Further, Alinsky describes the exact circumstances we observe before us. Where “the young have seen their activists participatory democracy turn into its antithesis – nihilistic bombing and murder.” Whether it be the mass shootings taking place directed at innocent children attending academic institutions or good humans attending their church, or larger global threats from ISIS or North Korea, the antithesis of a activist democracy surrounds us. It even spams to the undermining of our democracy by the Russian government in the 2017 Presidential election. Fighting for what is right and searching for meaning in our society is difficult when confronted with daily threats to freedom. With all this in the back of my head and on the front page of our popular news, it’s sensible that Alinsky’s words feel ever so prevalent.
His words of advice are empowering but hard to put into action. He suggests that the revolution we are waiting for will only come about after reformation. Asking for our revolution is asking for “the impossible in politics.” Instead of jumping 10 immediate steps forward to a foreign island, we must create a “bridge” to connect our old understandings and values to a new “way.” But how exactly do we create this reformation in a political climate so extreme? Robin Kirk noted that today’s political climate is so different due to the fact that there is so much to be done and people are enraged in a new way because of the extreme climate.
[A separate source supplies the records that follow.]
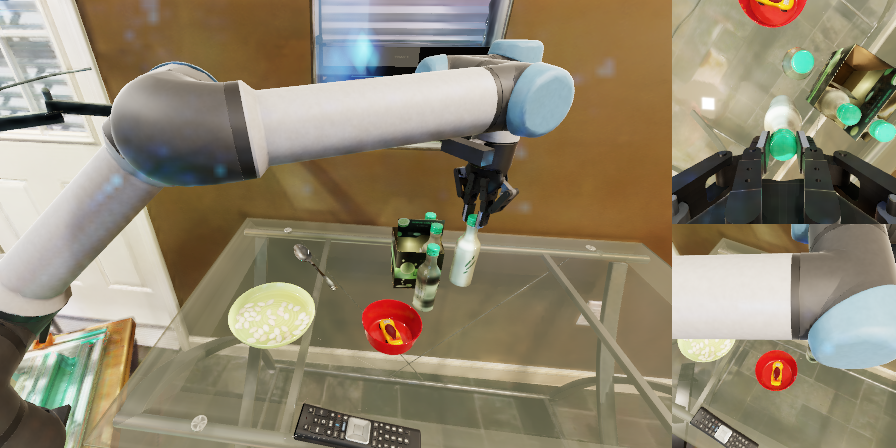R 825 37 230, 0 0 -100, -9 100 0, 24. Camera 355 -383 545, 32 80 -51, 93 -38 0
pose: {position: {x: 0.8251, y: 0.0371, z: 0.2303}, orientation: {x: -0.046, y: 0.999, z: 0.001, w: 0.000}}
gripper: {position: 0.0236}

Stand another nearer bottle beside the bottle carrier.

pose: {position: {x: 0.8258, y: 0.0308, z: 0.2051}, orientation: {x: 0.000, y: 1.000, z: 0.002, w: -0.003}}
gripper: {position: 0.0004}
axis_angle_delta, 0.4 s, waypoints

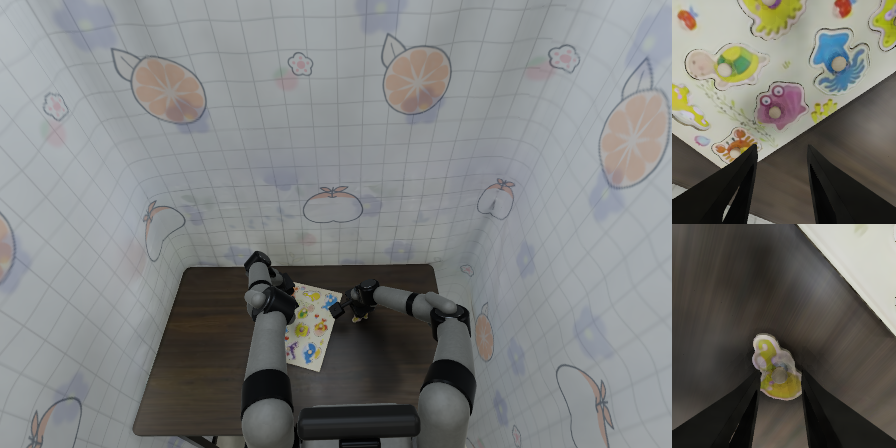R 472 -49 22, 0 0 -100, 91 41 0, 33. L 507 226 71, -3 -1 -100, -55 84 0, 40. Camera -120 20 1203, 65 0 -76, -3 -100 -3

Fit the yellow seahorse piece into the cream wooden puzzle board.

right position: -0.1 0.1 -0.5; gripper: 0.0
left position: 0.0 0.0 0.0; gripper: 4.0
She explains “extreme” as the immense division on several issues and little bi-partisanship. Alinsky’s bridge that we must create from the old to the new seems far too fetched. Perhaps multiple bridges must be constructed first between the divisions in our community.
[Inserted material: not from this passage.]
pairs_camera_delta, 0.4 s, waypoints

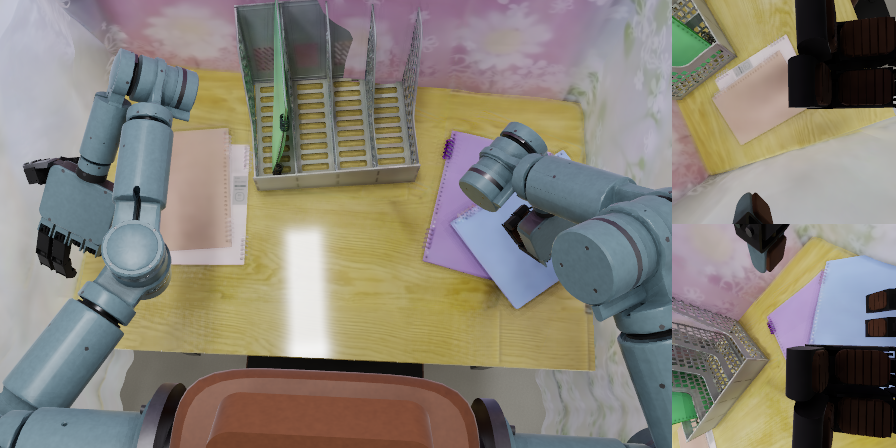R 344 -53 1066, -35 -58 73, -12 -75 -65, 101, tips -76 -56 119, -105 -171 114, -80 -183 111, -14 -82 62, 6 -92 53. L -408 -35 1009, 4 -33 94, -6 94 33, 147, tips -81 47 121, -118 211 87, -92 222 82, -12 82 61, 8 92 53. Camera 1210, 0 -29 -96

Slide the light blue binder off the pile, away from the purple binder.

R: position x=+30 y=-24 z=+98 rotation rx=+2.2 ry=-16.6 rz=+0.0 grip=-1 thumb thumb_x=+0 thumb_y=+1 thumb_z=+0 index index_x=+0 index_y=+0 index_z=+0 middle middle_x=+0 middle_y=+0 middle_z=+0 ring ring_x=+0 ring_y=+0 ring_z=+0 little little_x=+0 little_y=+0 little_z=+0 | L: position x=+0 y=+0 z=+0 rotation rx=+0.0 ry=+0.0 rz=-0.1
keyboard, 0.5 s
His most compelling point that I hope to carry with me in our developing activism project is that the individual in a free democratic society who wants to see change happen must be willing to give up their own interests to see hope and freedom for others. In this way, we are fully accountable for lack of progress due to self interest.
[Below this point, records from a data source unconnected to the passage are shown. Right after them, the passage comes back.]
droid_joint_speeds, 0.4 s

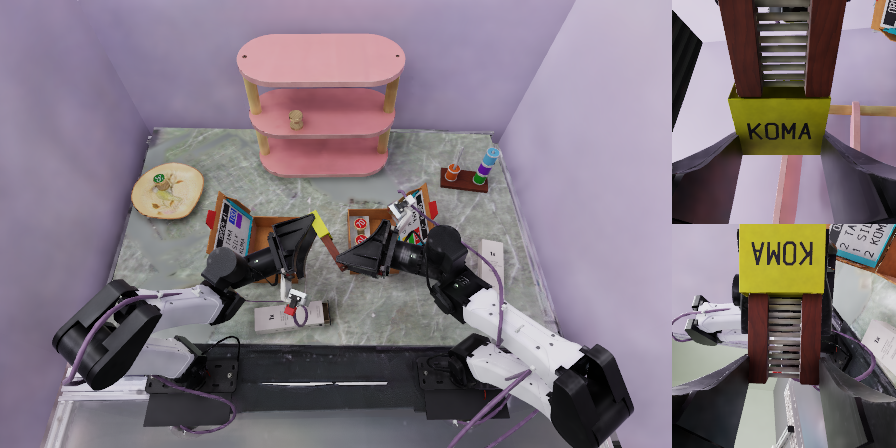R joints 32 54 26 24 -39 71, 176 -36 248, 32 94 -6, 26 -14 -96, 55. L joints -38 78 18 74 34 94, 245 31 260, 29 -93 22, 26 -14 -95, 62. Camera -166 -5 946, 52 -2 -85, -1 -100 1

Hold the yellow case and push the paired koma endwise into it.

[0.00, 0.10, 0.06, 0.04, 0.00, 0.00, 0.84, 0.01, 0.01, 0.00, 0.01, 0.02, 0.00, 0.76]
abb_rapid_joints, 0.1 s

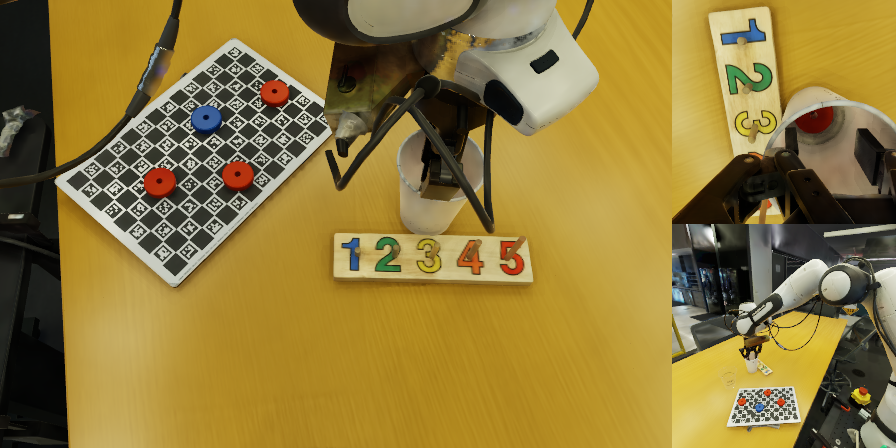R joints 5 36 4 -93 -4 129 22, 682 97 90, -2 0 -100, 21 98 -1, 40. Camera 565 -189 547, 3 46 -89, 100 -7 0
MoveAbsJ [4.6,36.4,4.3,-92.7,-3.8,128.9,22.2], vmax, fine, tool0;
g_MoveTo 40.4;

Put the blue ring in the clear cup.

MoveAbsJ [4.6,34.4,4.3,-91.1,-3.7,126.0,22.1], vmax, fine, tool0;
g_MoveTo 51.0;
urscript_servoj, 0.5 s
While we cherish the Duke endowment for its commitment to provide new educational endeavors, more scholarship opportunities, pivotal research, and attracting highly acclaimed academic professionals, if we are not willing to exchange these interest momentarily to divest in big oil companies, then we fail to allow the change. This is change in our climate and the change needed to provide freedom to vulnerable populations exploited by foreign oil extraction.
Citations:
Alinsky, S. D. (1971). Prologue and The Purpose. In Rules for Radicals: A practical primer for realistic radicals (pp. Xiii-24). New York: Random House.